Подозревать собственные мотивы особенно полезно для филантропов и представителей исполнительной власти; такие люди должны понимать, каким должен быть мир (или хотя бы его часть), и чувствовать – порой оправданно, порой ошибочно, – что в осуществлении своей деятельности они несут благо человечеству или какой-то его части. Однако они не понимают того, что индивиды, которых затрагивает их деятельность, тоже вправе воображать некий идеальный мир. Представитель власти искренне уверен, что его видение верно, а всякое иное видение ошибочно. Но субъективная уверенность ни в коей мере не является доказательством правоты. Более того, эта вера очень часто выступает всего-навсего маскировкой удовольствия, которое этот человек получает от планирования неких изменений и их осуществления. А в дополнение к любви к власти проявляется еще один мотив, конкретно – тщеславие. Возвышенного идеалиста, который баллотируется в парламент – в данном случае я опираюсь на личный опыт, – до глубины души поражает цинизм избирателей, считающих, что ему важны лишь буквы «M. P.»[54]
после имени. Когда выборы заканчиваются и появляется время подумать, наш идеалист внезапно догадывается, что, возможно, в конечном счете циничные избиратели были правы. Идеализм заставляет простые побудительные мотивы рядиться в странные одежды, а потому толика реалистичного цинизма отнюдь не помешает публичным политикам. Повседневная мораль прививает нам альтруизм в той степени, которая вряд ли возможна для человеческой природы, и те, кто гордится своей добродетелью, зачастую воображают, будто достигли этого недосягаемого идеала. Подавляющее большинство действий, совершаемых благороднейшими персонами, проистекает из возвышенных побуждений, и тут нет повода сожалеть, поскольку, сложись все иначе, род человеческий попросту не выжил бы. Человек, который тратит время на то, чтобы убедиться, что ближние сыты, а сам поесть забывает, очень быстро погибнет. Конечно, он может питаться исключительно во имя того, чтобы набраться сил на продолжение борьбы со вселенским злом, но сомнительно, чтобы пища, поглощенная в таком убеждении, оказалась переваренной надлежащим образом, ибо мы явно наблюдаем недостаток слюноотделения. Посему куда лучше есть в наслаждении едой, а не воодушевлять себя на питание мыслями об общественном благе.Сказанное относительно еды применимо и ко всему остальному. Любое дело следует предпринимать осознанно, с определенной долей рвения, а рвение, как известно, обуславливается именно личными устремлениями. Продолжая свою линию рассуждений, я бы включил в эти устремления и заботу о тех, кто биологически связан с конкретным человеком, в частности, желание защитить жену и детей от потенциальных врагов. Такая степень альтруизма действительно присуща человеческой природе, в отличие от той, которую проповедует традиционная этика и которая крайне редко бывает искренней. Людям, которые желают восхищаться собственным моральным превосходством, приходится поэтому убеждать себя, что они достигли высот самоотречения поистине невероятных, и, следовательно, погоня за святостью оказывается связанной с самообманом, причем того рода, что часто приводит к мании преследования.

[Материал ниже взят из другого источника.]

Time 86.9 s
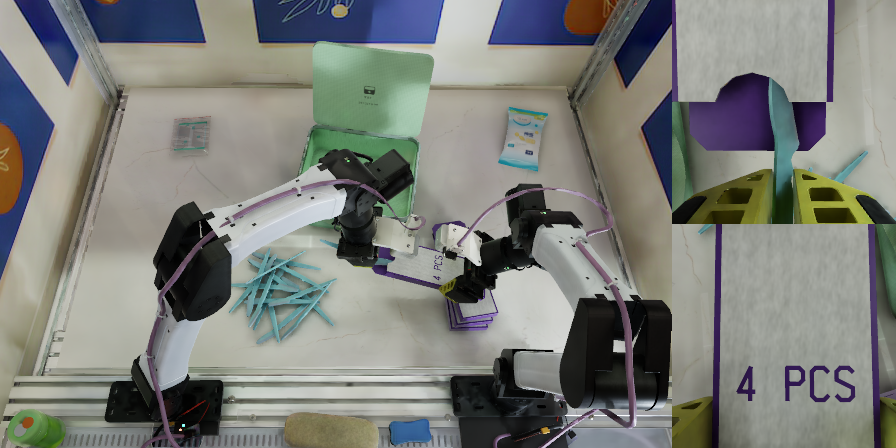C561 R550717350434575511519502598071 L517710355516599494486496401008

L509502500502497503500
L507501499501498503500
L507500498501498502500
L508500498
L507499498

Второй наш принцип – неразумно переоценивать собственные достоинства – уже, применительно к морали, был охарактеризован выше. Но иные достоинства, помимо моральных, тоже не следует переоценивать. Драматург, чьи пьесы никогда не встречали успеха, должен спокойно обдумать вероятность того, что пьесы сами по себе плохи; не стоит категорически отвергать этот вариант как очевидно несостоятельный. Если драматург осознает, что гипотеза соответствует фактам, ему как индуктивному философу[55]
надлежит смириться с этим. Да, в истории достаточно случаев непризнанных достижений, но на самом деле они гораздо менее многочисленны, чем случаи признания недостатков. Если человек – гений, чью гениальность не смогла или не пожелала признать его эпоха, с его стороны будет правильным продолжать свои усилия, невзирая на отсутствие признания. Если, с другой стороны, перед нами бездарь, движимая одним лишь тщеславием, лучшим решением будет не упорствовать на этом пути. Нет способа определить, к какой именно из этих двух категорий вы принадлежите, если вас снедает побуждение создавать непризнанные шедевры. Если вы принадлежите к одной категории, ваша настойчивость вполне героическая; но если к другой, она смехотворна. Возможно, лет через сто история решит, к какой категории вас можно причислить.